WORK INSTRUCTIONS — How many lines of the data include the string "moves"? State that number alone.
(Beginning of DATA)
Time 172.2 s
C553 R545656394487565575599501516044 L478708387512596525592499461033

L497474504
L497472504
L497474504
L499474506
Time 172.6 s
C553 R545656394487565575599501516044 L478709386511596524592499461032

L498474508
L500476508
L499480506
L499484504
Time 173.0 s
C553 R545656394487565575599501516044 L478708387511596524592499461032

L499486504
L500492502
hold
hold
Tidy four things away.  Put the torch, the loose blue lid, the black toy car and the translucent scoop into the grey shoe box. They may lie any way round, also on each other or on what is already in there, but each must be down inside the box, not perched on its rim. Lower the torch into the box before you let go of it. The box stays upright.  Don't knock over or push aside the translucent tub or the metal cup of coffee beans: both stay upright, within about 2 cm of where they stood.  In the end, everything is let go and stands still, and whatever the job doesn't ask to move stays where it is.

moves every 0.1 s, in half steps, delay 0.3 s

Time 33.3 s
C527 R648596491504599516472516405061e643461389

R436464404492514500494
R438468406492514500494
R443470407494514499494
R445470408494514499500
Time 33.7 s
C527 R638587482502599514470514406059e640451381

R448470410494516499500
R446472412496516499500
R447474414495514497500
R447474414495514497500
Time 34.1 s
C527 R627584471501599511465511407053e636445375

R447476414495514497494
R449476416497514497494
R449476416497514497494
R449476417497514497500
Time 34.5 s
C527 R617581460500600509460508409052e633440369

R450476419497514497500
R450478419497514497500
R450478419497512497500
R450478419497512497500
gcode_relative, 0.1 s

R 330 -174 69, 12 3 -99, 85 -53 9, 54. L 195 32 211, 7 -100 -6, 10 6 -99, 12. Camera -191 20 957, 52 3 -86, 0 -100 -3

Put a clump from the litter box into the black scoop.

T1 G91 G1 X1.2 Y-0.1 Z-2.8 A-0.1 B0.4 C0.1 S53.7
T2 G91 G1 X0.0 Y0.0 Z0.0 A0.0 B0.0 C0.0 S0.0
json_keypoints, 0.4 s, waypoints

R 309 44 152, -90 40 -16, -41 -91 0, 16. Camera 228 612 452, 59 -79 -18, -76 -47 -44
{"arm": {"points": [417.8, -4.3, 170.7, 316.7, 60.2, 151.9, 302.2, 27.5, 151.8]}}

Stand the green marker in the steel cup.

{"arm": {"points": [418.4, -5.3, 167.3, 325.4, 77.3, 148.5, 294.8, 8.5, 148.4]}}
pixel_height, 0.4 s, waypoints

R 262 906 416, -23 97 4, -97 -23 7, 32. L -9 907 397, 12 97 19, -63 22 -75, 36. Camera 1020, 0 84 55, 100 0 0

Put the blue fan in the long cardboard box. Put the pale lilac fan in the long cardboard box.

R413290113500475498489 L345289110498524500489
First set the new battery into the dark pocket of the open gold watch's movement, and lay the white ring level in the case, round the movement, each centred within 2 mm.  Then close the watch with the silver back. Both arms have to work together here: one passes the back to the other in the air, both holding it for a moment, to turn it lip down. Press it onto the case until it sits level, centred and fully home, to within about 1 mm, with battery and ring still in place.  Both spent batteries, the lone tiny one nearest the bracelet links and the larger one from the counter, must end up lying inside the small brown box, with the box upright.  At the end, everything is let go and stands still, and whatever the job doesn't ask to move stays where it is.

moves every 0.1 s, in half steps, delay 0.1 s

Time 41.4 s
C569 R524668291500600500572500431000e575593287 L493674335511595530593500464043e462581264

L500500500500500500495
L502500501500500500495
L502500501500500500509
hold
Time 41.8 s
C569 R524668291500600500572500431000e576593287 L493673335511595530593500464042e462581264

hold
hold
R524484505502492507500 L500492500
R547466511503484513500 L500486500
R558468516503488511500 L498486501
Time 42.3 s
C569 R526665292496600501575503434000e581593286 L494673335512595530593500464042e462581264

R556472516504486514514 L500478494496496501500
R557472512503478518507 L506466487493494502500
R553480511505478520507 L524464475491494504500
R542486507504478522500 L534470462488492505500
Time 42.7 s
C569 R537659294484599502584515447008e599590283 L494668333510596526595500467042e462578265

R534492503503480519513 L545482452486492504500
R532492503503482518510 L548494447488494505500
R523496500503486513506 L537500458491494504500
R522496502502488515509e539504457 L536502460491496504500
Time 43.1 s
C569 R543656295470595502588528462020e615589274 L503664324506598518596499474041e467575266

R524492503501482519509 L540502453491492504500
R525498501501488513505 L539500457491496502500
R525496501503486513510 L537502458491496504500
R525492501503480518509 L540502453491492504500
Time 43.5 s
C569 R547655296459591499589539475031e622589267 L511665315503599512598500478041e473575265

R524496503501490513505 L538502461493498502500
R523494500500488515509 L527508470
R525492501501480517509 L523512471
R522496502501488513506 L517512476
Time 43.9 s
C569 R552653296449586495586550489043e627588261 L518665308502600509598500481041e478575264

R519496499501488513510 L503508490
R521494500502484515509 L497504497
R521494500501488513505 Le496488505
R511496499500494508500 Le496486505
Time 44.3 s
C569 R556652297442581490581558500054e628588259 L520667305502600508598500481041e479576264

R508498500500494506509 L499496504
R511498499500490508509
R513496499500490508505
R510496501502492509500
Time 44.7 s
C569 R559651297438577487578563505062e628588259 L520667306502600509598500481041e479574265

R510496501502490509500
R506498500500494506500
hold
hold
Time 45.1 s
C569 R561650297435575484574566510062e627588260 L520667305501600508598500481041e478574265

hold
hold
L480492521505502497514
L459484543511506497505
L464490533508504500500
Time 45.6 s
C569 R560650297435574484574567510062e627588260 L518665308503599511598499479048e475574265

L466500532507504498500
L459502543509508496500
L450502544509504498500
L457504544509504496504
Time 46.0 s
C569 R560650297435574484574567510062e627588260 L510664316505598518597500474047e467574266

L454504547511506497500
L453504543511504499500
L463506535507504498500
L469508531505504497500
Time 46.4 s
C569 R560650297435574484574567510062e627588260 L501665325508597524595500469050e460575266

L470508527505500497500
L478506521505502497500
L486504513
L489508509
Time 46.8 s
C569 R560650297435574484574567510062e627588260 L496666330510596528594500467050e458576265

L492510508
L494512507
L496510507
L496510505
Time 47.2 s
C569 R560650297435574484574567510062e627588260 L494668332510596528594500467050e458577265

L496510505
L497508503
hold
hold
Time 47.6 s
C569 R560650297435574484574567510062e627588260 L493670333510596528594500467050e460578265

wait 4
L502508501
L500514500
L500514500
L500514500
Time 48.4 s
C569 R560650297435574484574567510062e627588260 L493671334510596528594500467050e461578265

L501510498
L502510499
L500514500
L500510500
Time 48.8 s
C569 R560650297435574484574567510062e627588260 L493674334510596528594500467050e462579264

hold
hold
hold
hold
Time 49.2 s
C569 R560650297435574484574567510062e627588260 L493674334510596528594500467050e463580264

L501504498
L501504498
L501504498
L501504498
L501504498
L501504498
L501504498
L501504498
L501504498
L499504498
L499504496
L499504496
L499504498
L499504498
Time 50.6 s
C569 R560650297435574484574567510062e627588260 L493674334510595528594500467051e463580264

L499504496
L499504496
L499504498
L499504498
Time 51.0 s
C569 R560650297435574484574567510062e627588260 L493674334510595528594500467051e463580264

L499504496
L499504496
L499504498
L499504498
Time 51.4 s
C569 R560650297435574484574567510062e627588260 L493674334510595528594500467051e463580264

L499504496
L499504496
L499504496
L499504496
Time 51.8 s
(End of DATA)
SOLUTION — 2